Now the reason that LinkedIn is motivated to do this is they want to reward you for creating content because your content is going to get people back onto their platform. And once they’ve got people’s eyes on their platform, they can make money through the sales of advertising. So it’s a virtuous circle. It’s like most social media networks. Well, you’ve heard the saying, haven’t you? They’ve turned us into the product and this is no different. But the advantage that we get for this or you certainly have as an MSP, is that you are getting your content emailed to people. And LinkedIn’s emails are much more likely to get through than your emails because of deliverability and it’s just nothing but advantages with it. So that’s the brief version of how you create a LinkedIn newsletter.

Back in February, I wrote my top three lessons for the year, and let me tell you what they are. The first is that the more personal you are, the better engagement you get. And by the way, if you want to subscribe to my LinkedIn newsletter, there is a link on the show notes for this episode. So you can go get those off my website. So the more personal you are, the better engagement you’ll get. I looked at all 52 issues and it showed me that the more personal content I put on, the better engagement I got. And that doesn’t mean… I choose not to do things like sharing photos of my family.

Or you know that thing that some people do, I’m not judging if you do this, but you know when you go out for a meal with a friend and they take a photo of the food? I can kind of understand why they put that on Instagram, but why would you put that on LinkedIn? Anyway, not judging. Not judging at all. But I choose not to do that kind of content as my personal content. But I will just talk about more personal things that are happening to me. So my most successful, my most popular LinkedIn newsletter was one I sent about haters. So I found a piece of direct mail from a few years ago which I’d sent out and someone had sent it back to me with abuse scrawled all over it. So I did a post about that. And that so far has been, or certainly as of February, that was my most popular post. So that was my first lesson.

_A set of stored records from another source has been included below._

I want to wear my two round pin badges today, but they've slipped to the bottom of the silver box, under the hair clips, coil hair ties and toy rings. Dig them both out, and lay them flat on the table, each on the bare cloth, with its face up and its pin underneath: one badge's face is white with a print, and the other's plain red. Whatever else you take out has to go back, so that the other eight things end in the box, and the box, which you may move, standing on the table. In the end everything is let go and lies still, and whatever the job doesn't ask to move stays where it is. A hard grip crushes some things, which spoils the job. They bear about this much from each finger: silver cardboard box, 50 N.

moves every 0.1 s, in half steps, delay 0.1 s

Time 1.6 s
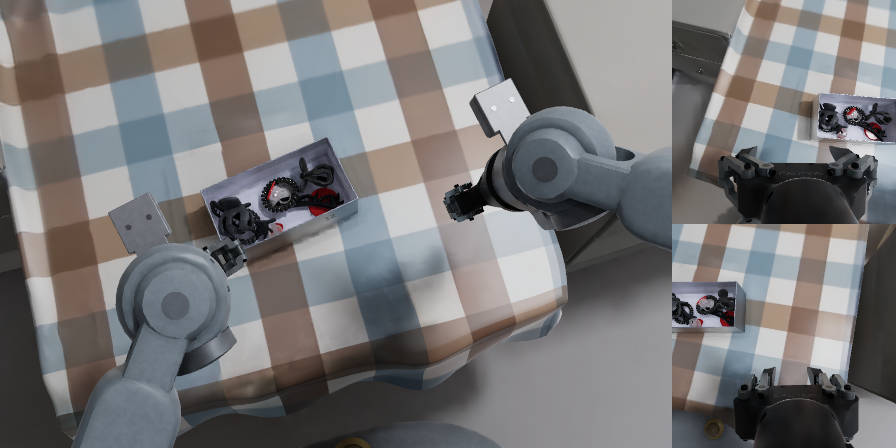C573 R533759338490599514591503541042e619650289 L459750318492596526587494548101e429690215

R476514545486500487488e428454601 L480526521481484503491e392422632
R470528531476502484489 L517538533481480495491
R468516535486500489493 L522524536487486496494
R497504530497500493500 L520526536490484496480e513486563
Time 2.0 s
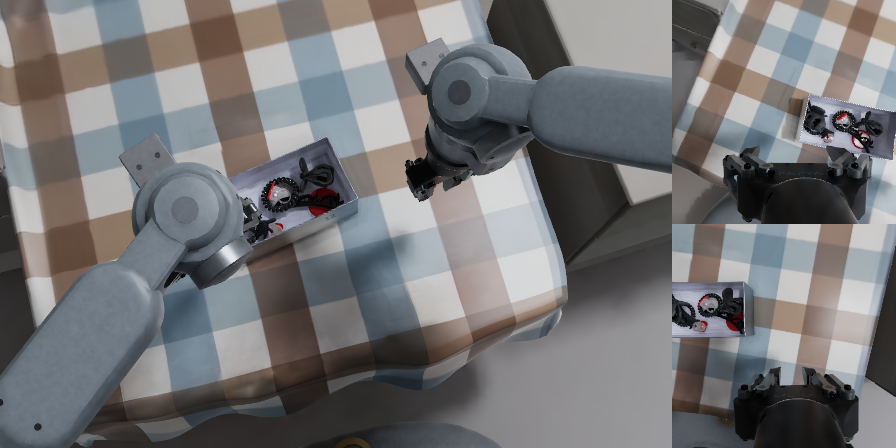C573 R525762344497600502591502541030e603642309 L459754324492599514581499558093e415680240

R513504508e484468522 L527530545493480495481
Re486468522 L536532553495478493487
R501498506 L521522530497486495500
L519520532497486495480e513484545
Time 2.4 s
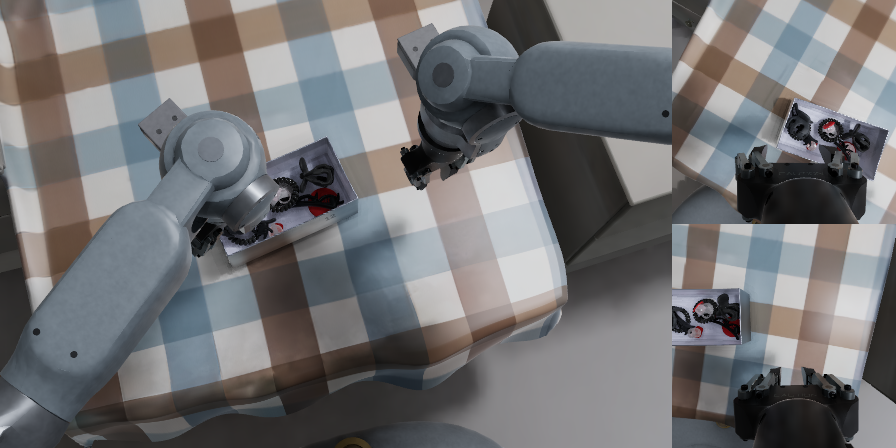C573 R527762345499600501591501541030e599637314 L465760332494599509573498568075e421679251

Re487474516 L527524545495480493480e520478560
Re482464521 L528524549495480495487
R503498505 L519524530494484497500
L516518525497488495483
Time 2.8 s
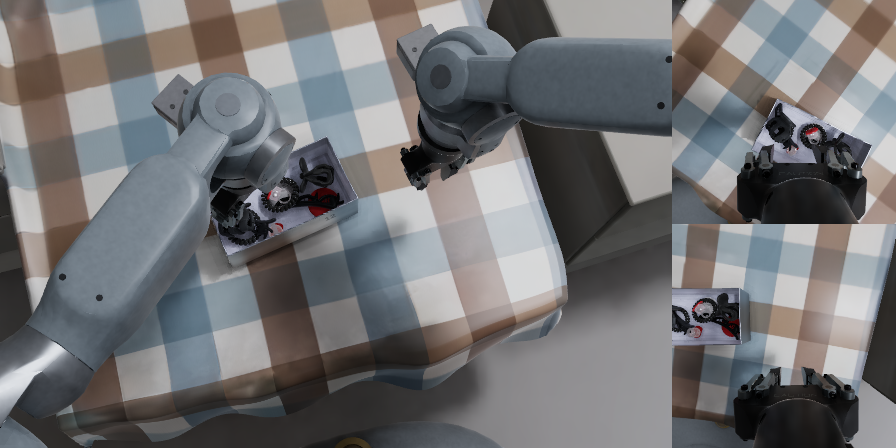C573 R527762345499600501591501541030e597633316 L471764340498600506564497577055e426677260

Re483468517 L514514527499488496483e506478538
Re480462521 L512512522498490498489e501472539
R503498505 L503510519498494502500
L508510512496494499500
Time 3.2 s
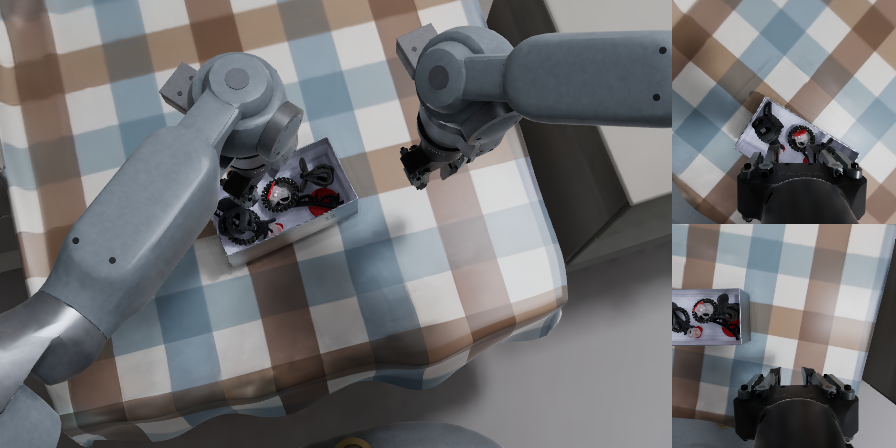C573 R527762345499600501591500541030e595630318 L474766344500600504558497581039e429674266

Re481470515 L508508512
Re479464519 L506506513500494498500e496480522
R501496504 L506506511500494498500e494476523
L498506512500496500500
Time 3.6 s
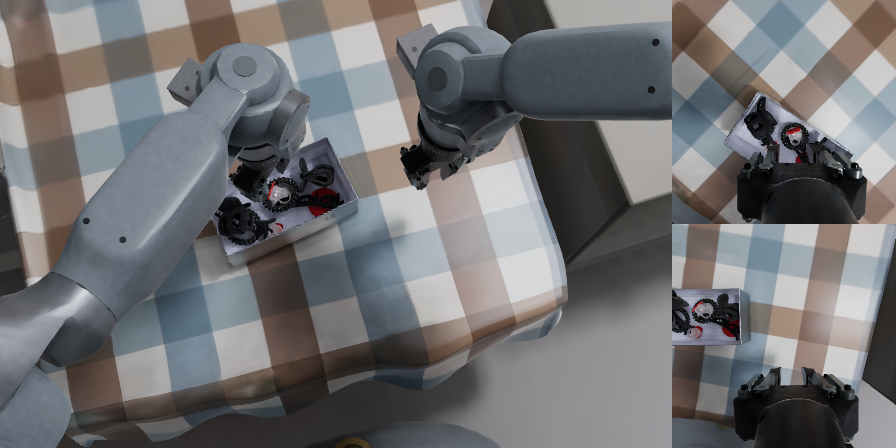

My second lesson is that LinkedIn newsletters really do reach new people. So you can see this is so cool, sexy even, you can see the names of the people who have subscribed to your LinkedIn newsletters. And I’ve got a couple of thousand subscribers and I sat and looked at them and there were lots of names of people I didn’t know. So these are all MSPs. I only connect with MSPs and select vendors on my LinkedIn account and lots and lots of names of people I don’t know. And that’s exciting, right? Because that means I’m reaching new people that I wouldn’t necessarily have reached before. So this is why you really want to do LinkedIn newsletters because you have that opportunity. People who may be connected with you but don’t respond to your stuff, whereas they may see your LinkedIn newsletters or they may just be subscribed to your LinkedIn newsletters and that’s how they know about your MPS.

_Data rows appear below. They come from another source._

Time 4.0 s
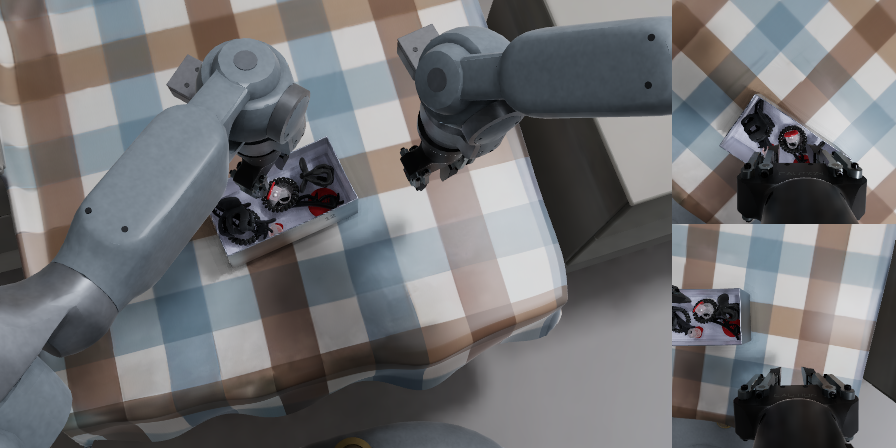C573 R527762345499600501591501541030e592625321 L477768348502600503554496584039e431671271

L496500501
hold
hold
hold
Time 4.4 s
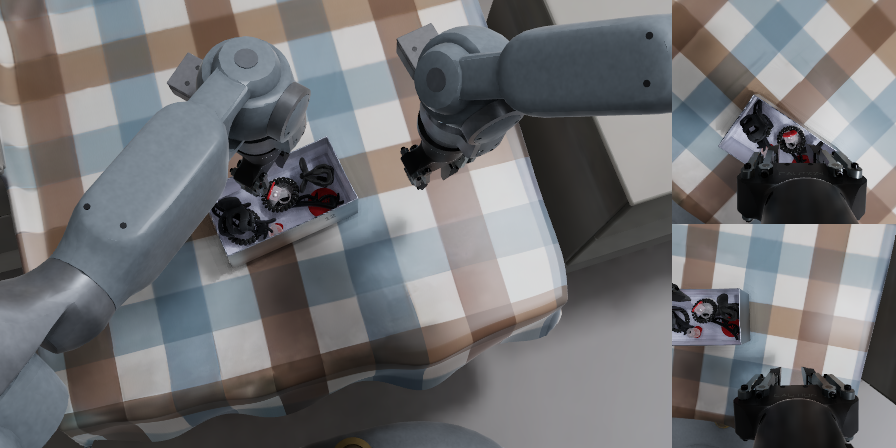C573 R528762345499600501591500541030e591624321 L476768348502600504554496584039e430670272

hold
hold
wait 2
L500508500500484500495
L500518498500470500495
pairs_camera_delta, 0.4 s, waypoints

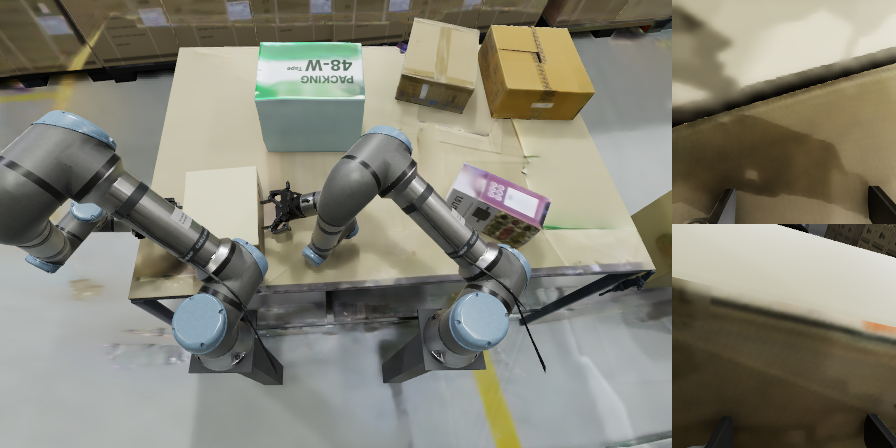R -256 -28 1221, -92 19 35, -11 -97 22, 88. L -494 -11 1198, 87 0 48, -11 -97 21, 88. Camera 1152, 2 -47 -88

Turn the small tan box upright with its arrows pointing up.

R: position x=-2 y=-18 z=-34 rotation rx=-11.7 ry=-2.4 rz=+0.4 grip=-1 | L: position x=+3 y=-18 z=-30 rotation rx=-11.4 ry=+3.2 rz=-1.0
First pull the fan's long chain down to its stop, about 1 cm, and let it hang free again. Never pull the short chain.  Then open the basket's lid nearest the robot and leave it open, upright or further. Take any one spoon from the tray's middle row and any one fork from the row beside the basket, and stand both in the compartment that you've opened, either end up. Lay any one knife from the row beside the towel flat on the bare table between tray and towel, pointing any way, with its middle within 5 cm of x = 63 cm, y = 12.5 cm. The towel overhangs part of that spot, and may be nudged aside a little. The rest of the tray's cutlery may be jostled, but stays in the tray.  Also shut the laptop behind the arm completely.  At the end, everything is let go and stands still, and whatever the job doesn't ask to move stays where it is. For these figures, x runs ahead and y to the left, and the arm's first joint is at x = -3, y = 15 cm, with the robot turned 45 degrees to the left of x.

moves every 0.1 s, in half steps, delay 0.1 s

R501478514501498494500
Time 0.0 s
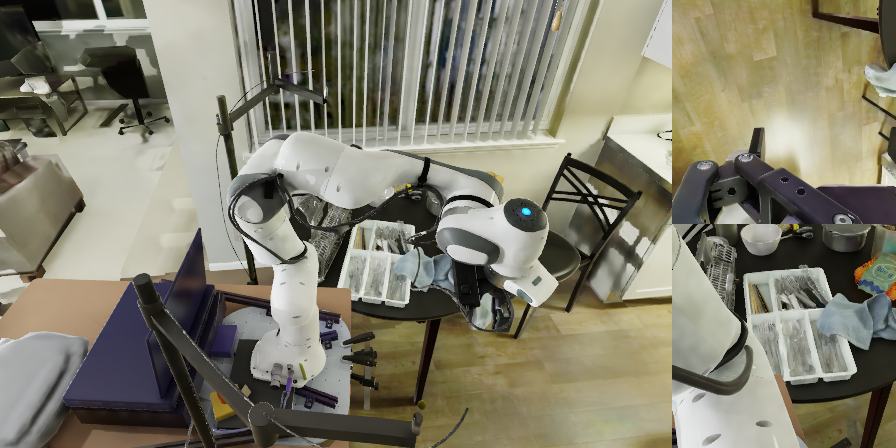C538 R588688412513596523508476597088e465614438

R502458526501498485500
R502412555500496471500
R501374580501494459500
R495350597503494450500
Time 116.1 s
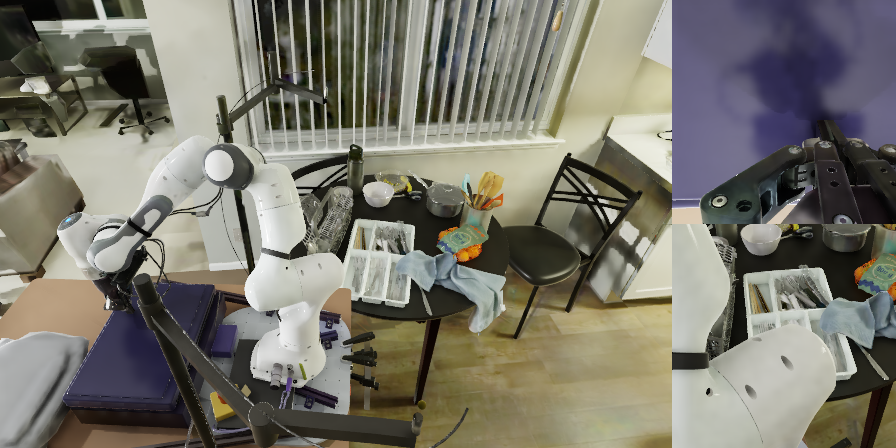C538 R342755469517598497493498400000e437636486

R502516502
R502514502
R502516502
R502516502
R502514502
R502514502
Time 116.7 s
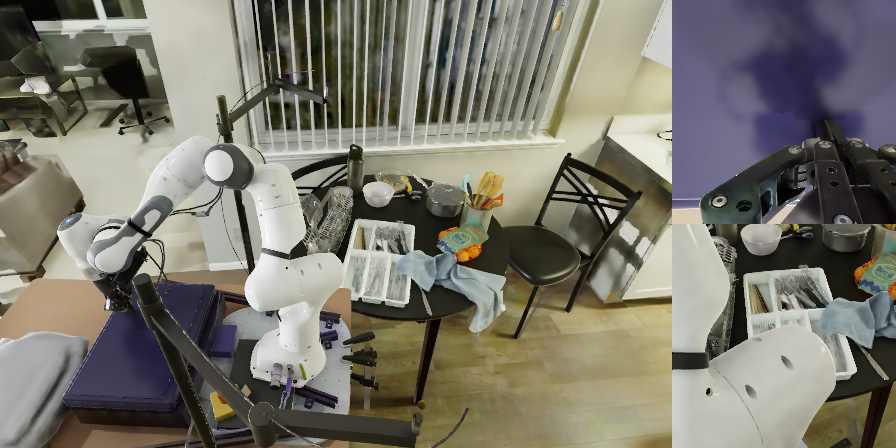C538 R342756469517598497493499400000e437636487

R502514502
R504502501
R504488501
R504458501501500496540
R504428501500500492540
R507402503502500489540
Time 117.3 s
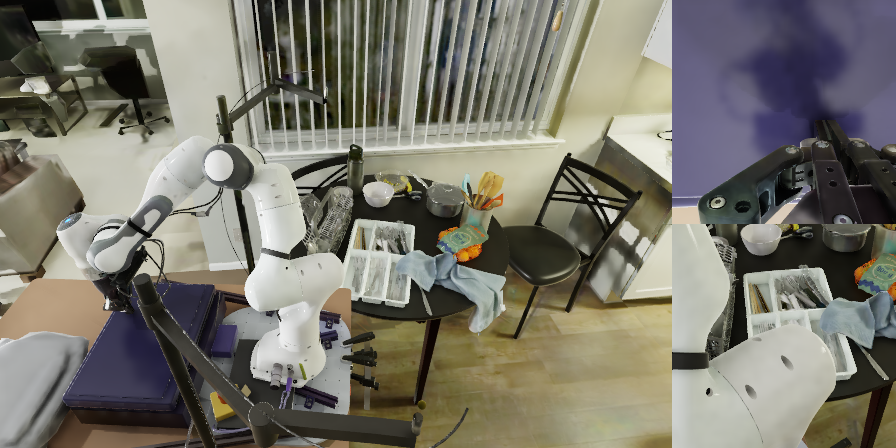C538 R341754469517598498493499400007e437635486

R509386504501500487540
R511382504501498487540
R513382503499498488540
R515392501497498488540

And then the final point, my final lesson was that consistency matters and you have to plan around it. So when I started my newsletter, so it would’ve been February, 2022, I made a mental commitment to a year. I do this with any project. When we started this podcast three and a half years ago, I made a year’s mental commitment to it. And by the time the year is up, it had such momentum and such good audience and such good feedback that we’ve just carried on and we will keep doing this for years and years to come. And it’s the same with LinkedIn newsletters. After that year, you couldn’t stop me from doing it. In fact, I was surprised it was a year because it had just become a rhythmic thing for me every single Thursday to publish that. Often I write it on a Thursday, sometimes ahead. But the point is it’s planned in.

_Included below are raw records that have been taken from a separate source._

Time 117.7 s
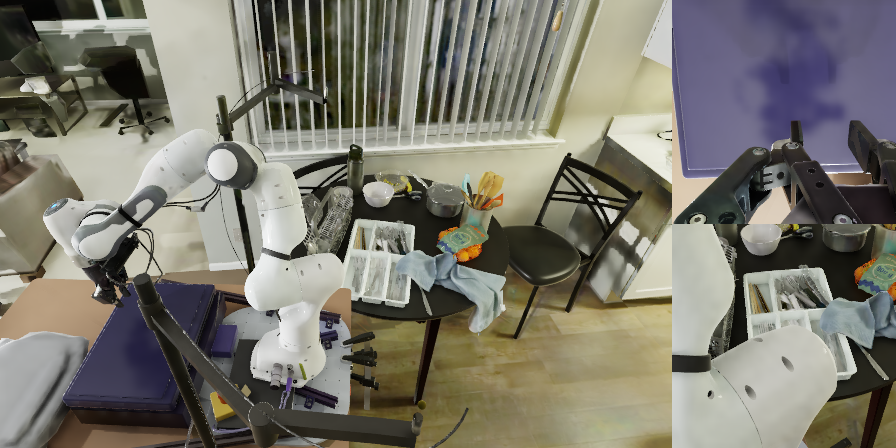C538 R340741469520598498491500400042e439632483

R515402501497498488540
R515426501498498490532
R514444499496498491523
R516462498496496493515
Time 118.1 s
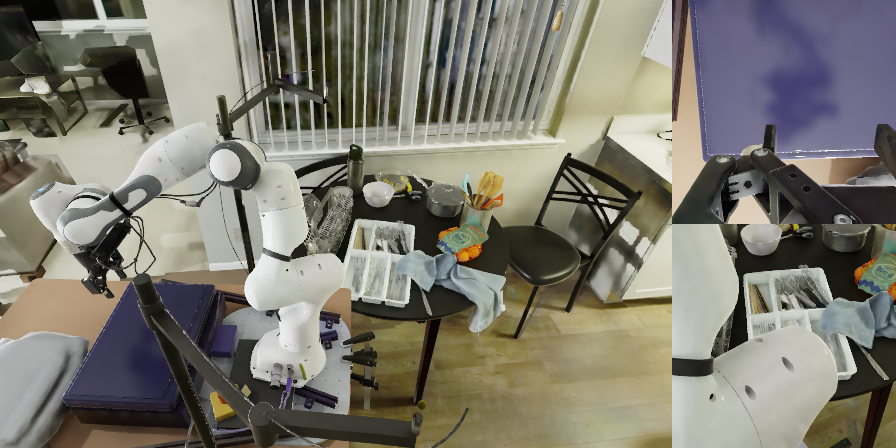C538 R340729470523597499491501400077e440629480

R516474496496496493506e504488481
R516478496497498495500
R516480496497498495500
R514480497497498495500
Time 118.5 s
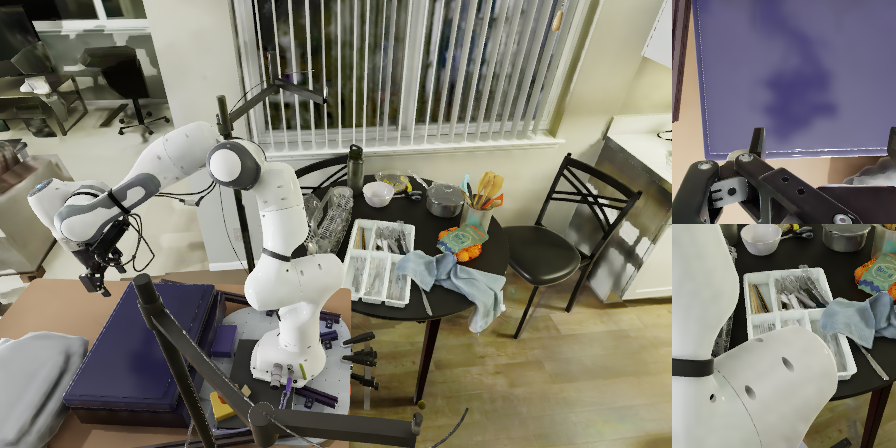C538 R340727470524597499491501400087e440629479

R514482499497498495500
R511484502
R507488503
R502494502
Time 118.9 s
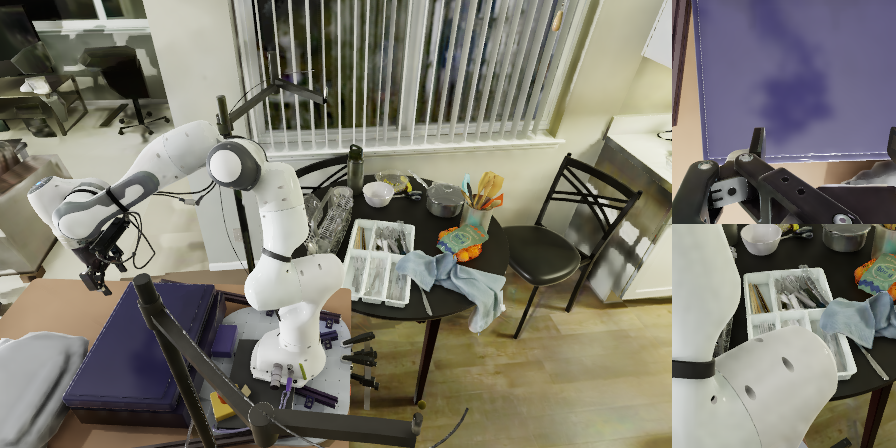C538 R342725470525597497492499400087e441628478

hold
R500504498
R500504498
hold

I have a series of recurring weekly tasks which I personally have to do. I’m the content creator in the business. I create our own marketing content. So that’s a job for me on Thursdays. And so far, as I say, 60 weeks in, I haven’t screwed it up yet. If you’re going to do this and do a LinkedIn newsletter, either go and find a great source of regular content and I’ll tell you more about that in a second, I’ve got an idea for you, or just have plenty of ideas. See, I might write my content on a weekly basis, but I have a ton of ideas up here in my head. It’s just simply a case of finding some time for me to turn that into the actual newsletter itself. This kind of marketing has to be systematic, it has to be a system. And if you don’t want to do it yourself, you find someone else to do it for you so that you make sure it happens every single week without fail.

Voiceover:

Paul’s blatant plug.

Paul Green:

So here’s that idea I had about making LinkedIn newsletter content easy. You just buy it from me, from my team. We have a service called the MSP Marketing Edge and we supply you with all the contents and the tools you need to create a weekly system of marketing. It’s all integrated so you’re driving traffic back to your website with regular content. You’ve got blog, you’ve got video, all the different tools. And one of the things that we recommend is you take our weekly blog and video and you turn them into your LinkedIn newsletter. Literally couldn’t be any easier for you. And we only supply this to one MSP per area. That’s how we avoid content clash with our marketing.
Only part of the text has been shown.